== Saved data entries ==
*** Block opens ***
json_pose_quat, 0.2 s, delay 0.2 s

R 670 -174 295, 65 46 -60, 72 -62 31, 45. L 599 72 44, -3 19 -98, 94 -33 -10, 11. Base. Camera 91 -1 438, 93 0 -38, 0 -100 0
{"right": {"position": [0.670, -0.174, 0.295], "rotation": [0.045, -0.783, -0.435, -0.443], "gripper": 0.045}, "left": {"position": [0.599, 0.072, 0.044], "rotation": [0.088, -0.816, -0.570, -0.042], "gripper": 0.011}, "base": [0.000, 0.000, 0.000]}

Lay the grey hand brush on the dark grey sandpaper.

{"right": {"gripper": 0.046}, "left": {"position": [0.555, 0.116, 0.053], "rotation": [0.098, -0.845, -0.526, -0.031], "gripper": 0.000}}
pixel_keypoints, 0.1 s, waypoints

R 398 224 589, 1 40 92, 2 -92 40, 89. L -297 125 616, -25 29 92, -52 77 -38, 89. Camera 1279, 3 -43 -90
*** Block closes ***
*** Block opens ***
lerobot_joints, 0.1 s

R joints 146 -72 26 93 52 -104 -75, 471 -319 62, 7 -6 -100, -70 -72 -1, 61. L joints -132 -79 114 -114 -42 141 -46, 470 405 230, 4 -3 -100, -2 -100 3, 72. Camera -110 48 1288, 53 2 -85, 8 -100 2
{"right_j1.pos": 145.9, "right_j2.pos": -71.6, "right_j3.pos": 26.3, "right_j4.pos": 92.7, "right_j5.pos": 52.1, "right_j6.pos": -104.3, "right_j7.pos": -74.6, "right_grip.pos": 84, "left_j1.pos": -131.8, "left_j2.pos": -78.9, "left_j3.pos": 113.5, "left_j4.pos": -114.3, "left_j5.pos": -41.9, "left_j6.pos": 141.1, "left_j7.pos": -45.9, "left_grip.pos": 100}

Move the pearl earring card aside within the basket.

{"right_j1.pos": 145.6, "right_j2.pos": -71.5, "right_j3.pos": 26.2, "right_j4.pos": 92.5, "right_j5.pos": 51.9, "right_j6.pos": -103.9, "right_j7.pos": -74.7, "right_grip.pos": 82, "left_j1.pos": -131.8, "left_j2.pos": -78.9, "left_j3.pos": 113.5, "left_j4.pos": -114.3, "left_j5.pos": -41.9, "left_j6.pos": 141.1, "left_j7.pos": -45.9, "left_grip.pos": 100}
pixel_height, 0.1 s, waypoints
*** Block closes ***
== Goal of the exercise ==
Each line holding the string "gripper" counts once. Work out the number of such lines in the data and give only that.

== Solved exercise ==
2